Significance: The PDC representation and physics-inspired pretraining provide useful modeling advances. The superior performance demonstrates the significance of better capturing protein dynamics.

缺点

Limited evaluations: The evaluation is currently limited to only binding affinity prediction on a single dataset. Testing the methods on additional molecular modeling tasks and datasets would be beneficial to demonstrate broader utility.

Significance: The gains over prior methods, while significant, are still arguably incremental.Discussing current limitations and potential future directions would enrich the discourse. Examining the model's performance in extreme cases (e.g., |ΔΔG| > 5) could probably yield insights.
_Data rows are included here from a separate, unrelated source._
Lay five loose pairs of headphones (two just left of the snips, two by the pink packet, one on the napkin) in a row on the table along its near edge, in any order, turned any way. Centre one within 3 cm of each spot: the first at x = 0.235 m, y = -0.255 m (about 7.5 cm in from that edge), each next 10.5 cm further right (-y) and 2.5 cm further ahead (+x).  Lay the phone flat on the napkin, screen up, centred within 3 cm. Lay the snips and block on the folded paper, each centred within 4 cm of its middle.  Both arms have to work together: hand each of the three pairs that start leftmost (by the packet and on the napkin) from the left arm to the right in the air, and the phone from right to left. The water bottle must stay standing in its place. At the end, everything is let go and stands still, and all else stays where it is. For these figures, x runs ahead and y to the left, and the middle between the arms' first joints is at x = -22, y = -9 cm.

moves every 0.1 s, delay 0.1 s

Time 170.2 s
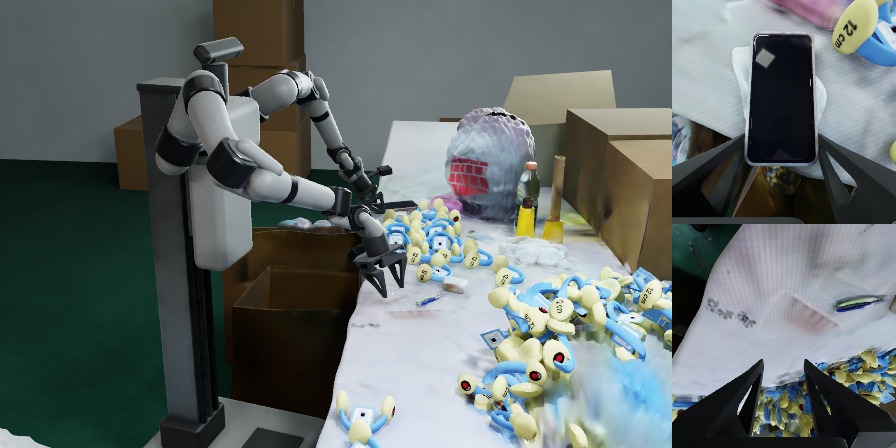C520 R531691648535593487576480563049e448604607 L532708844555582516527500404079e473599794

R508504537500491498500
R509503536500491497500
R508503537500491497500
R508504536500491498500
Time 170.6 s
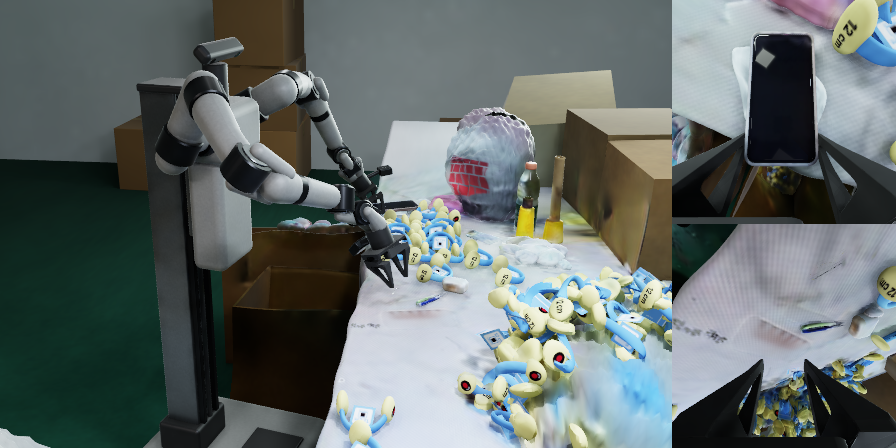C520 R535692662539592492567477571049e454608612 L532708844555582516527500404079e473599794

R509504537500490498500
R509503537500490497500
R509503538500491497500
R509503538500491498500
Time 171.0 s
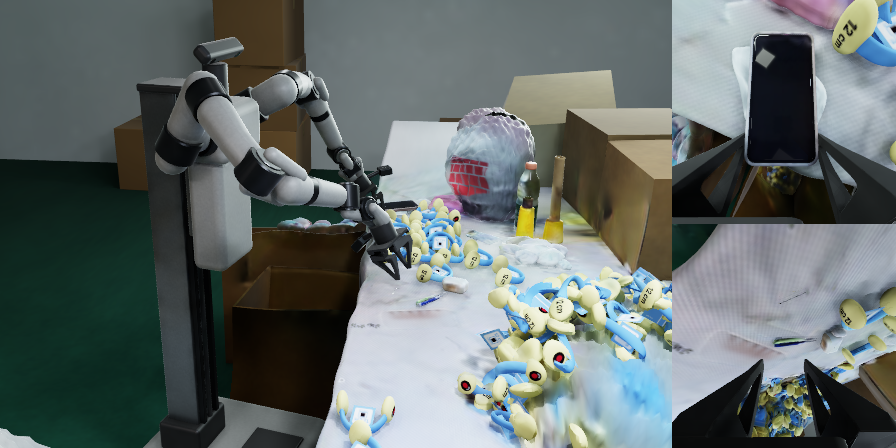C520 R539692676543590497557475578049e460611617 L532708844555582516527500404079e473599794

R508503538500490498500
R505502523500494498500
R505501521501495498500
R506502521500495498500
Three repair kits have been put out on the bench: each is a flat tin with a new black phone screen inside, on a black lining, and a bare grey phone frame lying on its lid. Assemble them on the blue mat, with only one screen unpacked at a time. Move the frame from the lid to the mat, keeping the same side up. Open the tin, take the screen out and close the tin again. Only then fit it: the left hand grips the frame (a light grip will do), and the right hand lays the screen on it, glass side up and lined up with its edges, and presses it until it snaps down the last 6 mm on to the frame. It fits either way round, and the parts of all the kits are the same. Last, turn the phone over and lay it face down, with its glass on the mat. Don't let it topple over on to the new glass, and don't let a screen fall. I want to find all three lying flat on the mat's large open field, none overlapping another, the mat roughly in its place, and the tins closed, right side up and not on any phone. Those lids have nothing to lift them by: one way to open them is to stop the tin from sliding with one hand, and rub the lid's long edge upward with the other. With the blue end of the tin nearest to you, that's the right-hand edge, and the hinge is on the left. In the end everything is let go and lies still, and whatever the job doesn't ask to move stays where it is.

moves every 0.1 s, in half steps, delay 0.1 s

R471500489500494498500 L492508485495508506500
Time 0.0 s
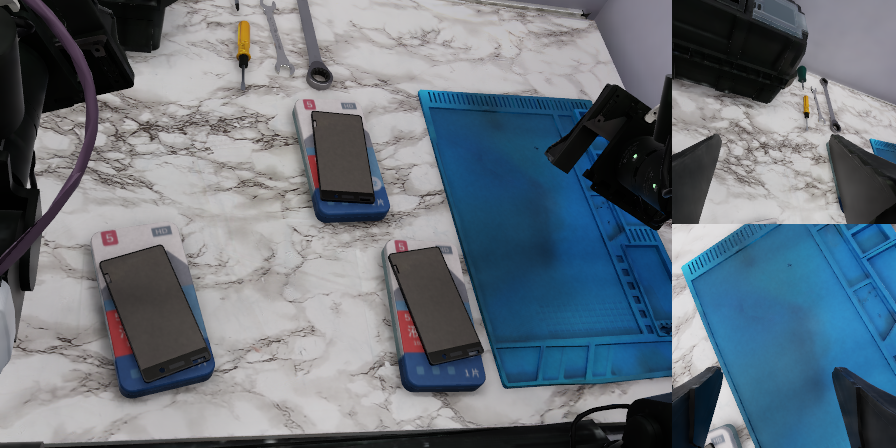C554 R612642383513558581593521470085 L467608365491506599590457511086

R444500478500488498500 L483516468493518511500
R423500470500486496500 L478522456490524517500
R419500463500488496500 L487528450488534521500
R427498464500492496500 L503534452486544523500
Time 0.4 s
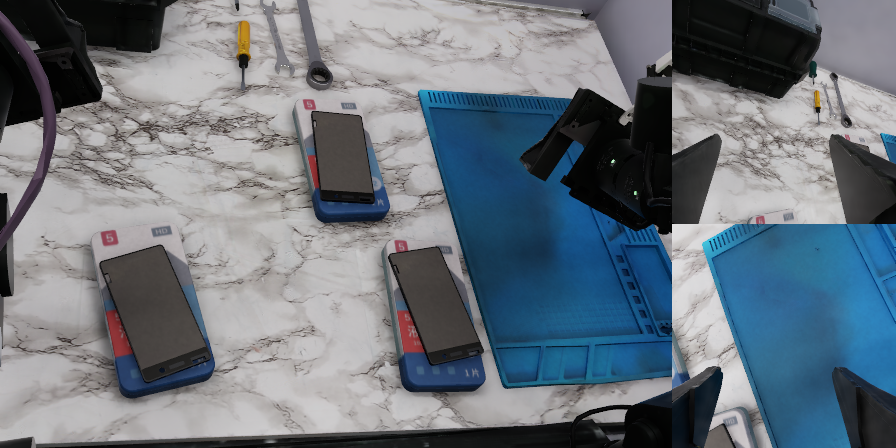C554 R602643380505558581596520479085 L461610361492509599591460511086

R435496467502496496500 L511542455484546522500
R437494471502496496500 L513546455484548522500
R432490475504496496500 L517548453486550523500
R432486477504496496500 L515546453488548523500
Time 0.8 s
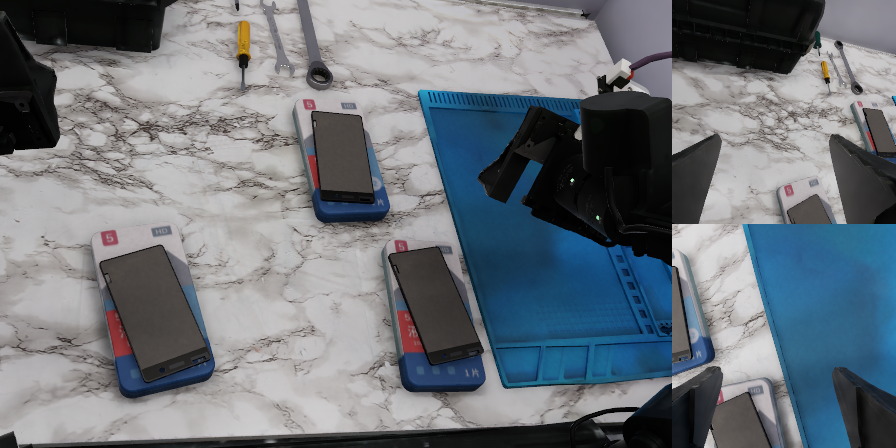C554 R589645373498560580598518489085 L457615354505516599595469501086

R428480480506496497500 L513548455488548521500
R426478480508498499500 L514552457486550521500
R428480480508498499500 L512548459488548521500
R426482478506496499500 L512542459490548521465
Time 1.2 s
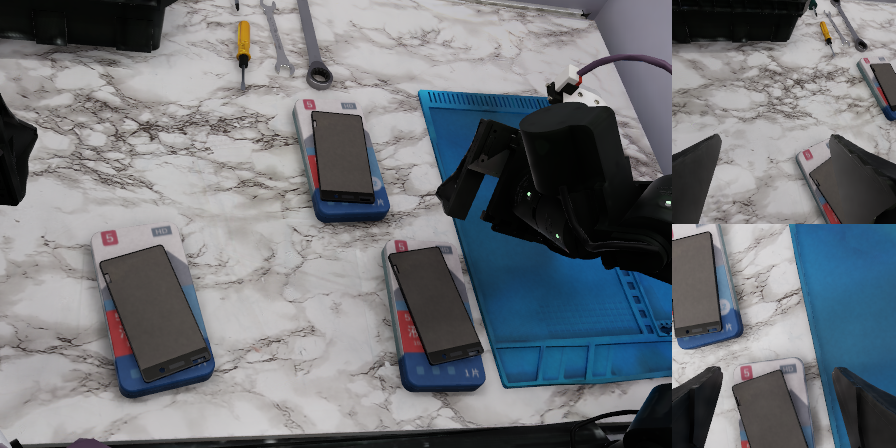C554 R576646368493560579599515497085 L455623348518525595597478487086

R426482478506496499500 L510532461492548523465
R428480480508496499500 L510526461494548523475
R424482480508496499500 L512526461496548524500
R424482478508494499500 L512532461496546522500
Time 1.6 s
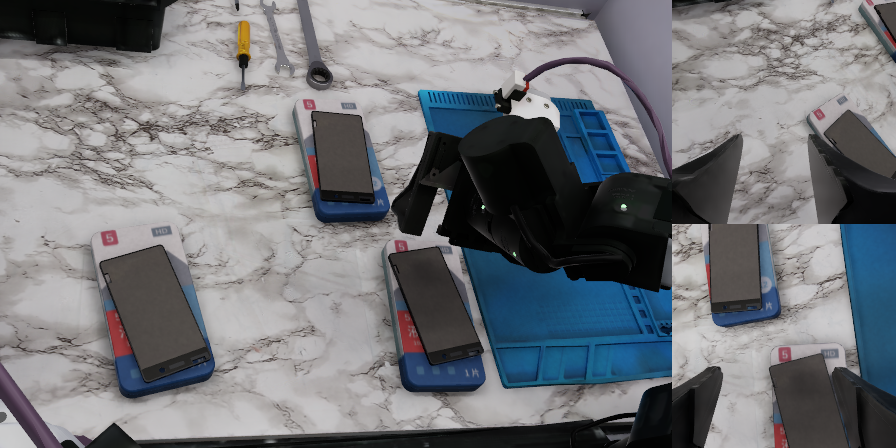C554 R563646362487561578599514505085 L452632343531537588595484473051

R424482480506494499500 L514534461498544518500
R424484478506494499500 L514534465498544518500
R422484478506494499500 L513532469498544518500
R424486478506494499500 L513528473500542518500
Clarity: The intuition behind the physics-inspired pretraining (PIP) task could be explained more clearly. Some additional details on how optimizing the vectorized fluctuation target enables capturing thermodynamics would be helpful. The ablation studies could be elaborated on more to provide intuition about the contribution of each component. In particular, explaining the effect of the MRM in "Per-Structure" and "Overall" settings would make the gains more understandable. In general, some parts like the mathematical formulations are very technical and could use more plain language descriptions to make the concepts more accessible. The categorization of methods for comparison could be clarified further. Simply labeling methods like ESM-IF and MIF as "unsupervised/semi-supervised" is ambiguous, since all techniques are supervised trained on ∆∆G labels for the end task.

Spelling: Minor typographical errors need correction, such as "decpicts" in the caption of Figure 2.

问题

Extensions of PDC-Net: Have you considered evaluating PDC-Net on additional molecular modeling tasks beyond binding affinity prediction? Testing generalizability to other problems like protein structure prediction could better validate its utility.